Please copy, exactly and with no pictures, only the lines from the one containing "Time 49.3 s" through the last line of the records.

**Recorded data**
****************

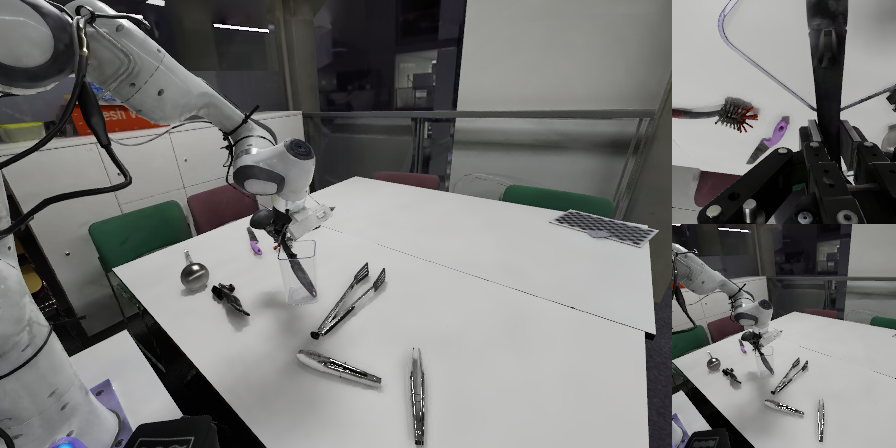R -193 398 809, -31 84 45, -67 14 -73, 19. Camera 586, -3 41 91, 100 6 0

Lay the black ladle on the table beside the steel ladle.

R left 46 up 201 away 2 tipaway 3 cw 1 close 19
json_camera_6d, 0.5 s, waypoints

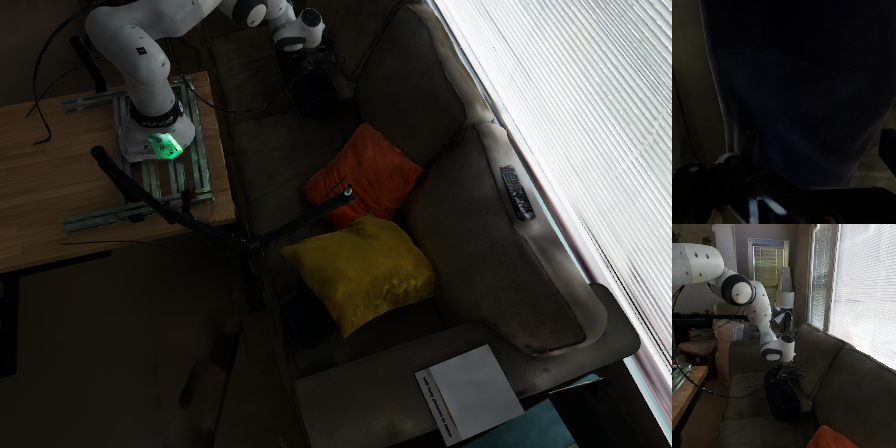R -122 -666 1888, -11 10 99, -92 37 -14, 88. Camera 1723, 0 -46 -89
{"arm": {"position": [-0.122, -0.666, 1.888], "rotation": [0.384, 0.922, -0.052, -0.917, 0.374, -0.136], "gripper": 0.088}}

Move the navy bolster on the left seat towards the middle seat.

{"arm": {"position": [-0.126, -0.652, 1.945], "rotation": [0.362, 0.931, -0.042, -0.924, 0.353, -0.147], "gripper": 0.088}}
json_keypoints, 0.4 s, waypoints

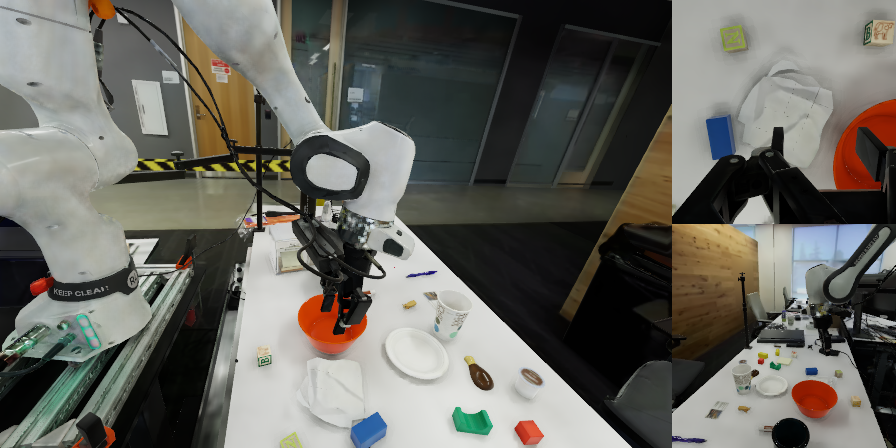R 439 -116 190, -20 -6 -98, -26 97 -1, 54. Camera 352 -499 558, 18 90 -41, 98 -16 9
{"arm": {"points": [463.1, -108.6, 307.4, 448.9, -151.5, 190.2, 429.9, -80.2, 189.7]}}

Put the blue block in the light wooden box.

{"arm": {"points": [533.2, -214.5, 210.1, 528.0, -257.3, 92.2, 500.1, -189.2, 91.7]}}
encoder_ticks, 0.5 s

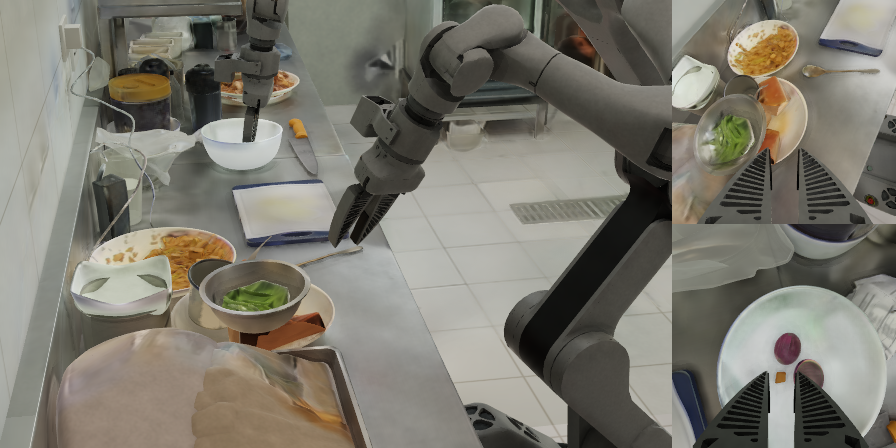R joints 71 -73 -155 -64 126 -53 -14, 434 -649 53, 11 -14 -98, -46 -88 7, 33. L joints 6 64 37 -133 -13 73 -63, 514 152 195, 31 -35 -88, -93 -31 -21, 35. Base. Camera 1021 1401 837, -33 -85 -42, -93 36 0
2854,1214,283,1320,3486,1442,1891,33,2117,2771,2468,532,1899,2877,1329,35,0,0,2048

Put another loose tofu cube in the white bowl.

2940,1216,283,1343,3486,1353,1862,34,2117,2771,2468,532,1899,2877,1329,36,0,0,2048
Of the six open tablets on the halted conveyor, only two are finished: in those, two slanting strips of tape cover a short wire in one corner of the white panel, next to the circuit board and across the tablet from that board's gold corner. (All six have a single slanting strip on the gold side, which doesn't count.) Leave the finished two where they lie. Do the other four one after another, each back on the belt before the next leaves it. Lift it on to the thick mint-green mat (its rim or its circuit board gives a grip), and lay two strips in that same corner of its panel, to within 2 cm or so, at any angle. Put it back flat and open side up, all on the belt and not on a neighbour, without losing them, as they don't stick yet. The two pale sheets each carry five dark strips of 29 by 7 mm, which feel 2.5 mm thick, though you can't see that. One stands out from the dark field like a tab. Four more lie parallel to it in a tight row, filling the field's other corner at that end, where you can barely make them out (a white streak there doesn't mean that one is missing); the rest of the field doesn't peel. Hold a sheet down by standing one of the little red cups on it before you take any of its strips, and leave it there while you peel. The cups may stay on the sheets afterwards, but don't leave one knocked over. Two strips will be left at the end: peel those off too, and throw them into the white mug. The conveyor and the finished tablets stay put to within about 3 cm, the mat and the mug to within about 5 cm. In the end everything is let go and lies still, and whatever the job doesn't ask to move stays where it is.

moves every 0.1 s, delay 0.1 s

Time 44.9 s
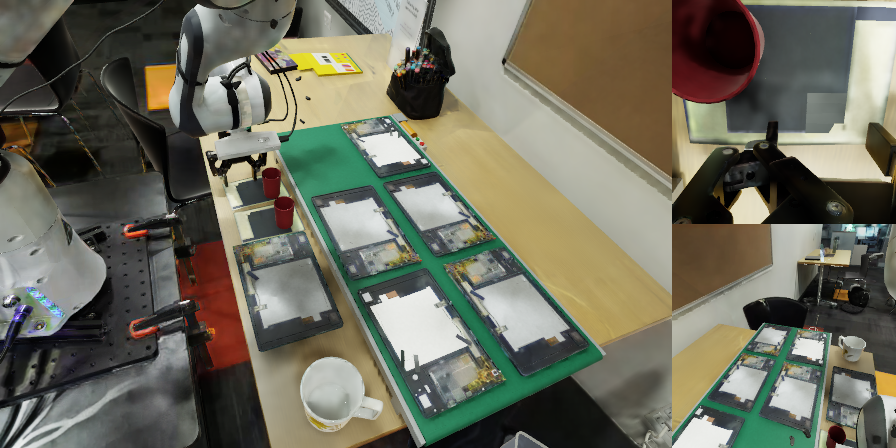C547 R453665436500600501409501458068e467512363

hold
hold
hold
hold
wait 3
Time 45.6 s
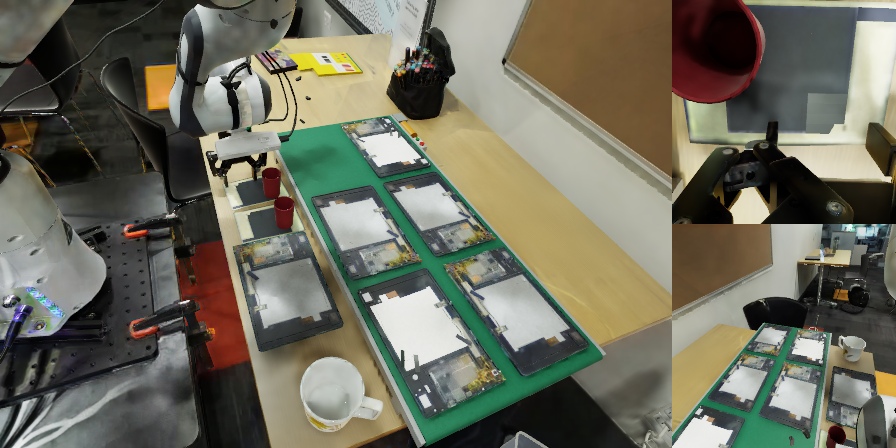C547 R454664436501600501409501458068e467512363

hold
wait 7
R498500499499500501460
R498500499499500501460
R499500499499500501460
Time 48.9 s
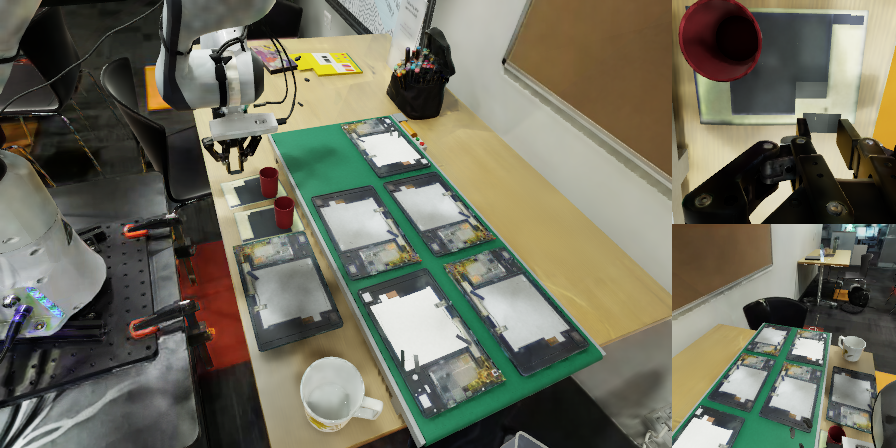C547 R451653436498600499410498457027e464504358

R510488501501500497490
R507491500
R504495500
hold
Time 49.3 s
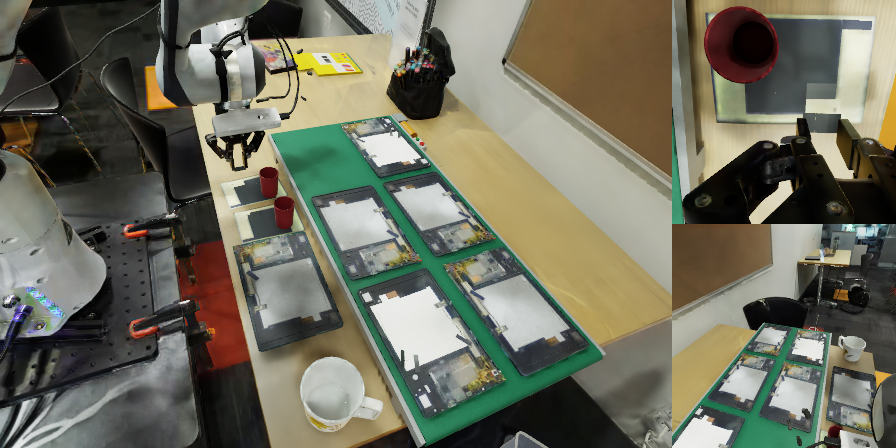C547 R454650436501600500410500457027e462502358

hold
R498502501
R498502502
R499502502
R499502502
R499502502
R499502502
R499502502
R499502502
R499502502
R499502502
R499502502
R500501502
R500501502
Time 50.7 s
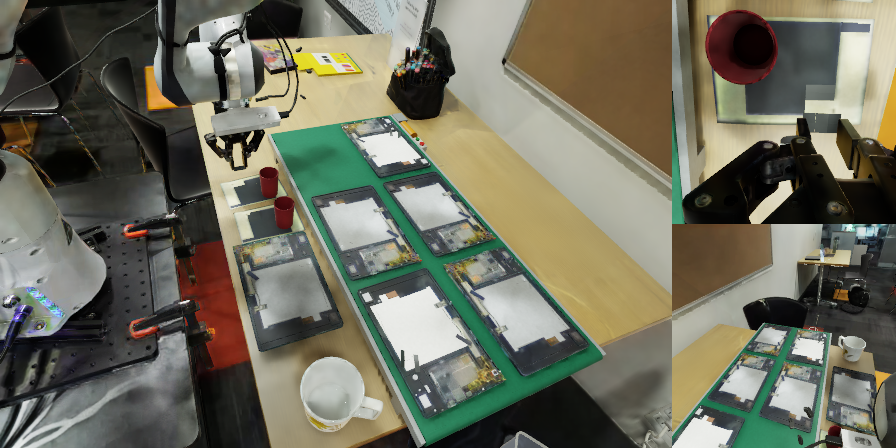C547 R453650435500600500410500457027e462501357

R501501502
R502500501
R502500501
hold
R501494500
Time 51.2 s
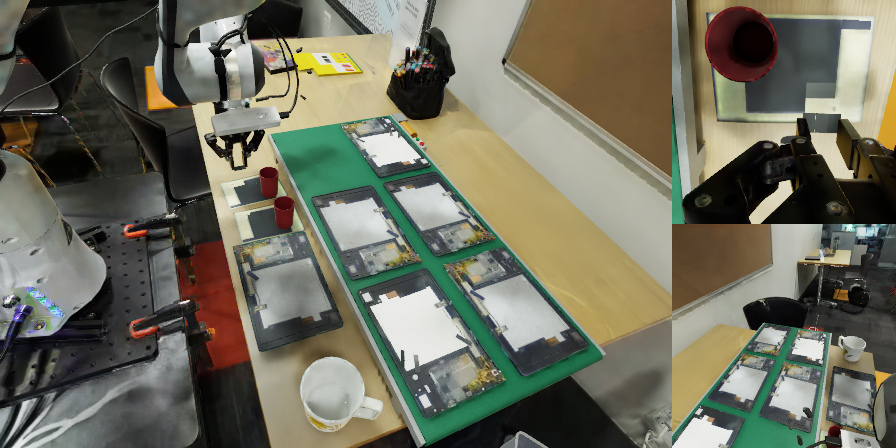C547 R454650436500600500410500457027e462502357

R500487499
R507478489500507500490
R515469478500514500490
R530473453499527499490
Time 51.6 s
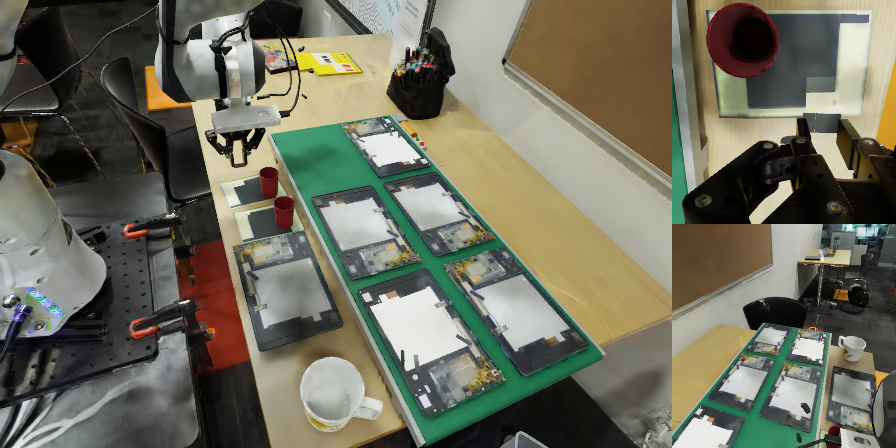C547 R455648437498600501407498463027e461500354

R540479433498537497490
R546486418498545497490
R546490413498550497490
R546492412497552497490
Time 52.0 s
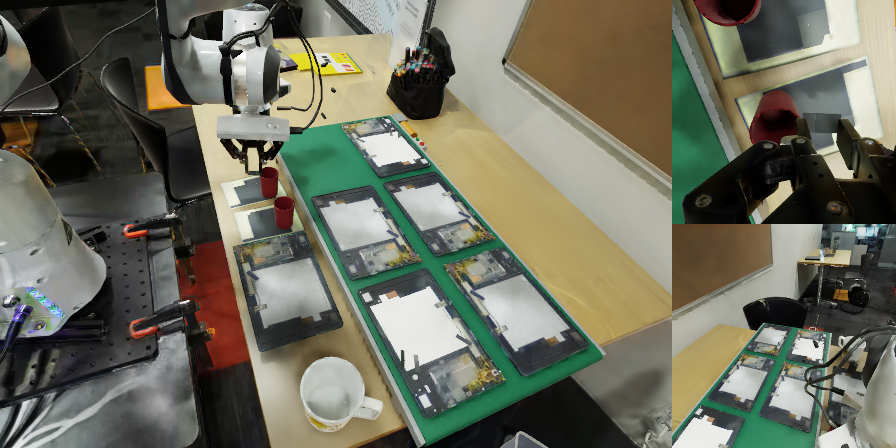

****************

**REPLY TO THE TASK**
Time 49.3 s
C547 R454650436501600500410500457027e462502358

hold
R498502501
R498502502
R499502502
R499502502
R499502502
R499502502
R499502502
R499502502
R499502502
R499502502
R499502502
R500501502
R500501502
Time 50.7 s
C547 R453650435500600500410500457027e462501357

R501501502
R502500501
R502500501
hold
R501494500
Time 51.2 s
C547 R454650436500600500410500457027e462502357

R500487499
R507478489500507500490
R515469478500514500490
R530473453499527499490
Time 51.6 s
C547 R455648437498600501407498463027e461500354

R540479433498537497490
R546486418498545497490
R546490413498550497490
R546492412497552497490
Time 52.0 s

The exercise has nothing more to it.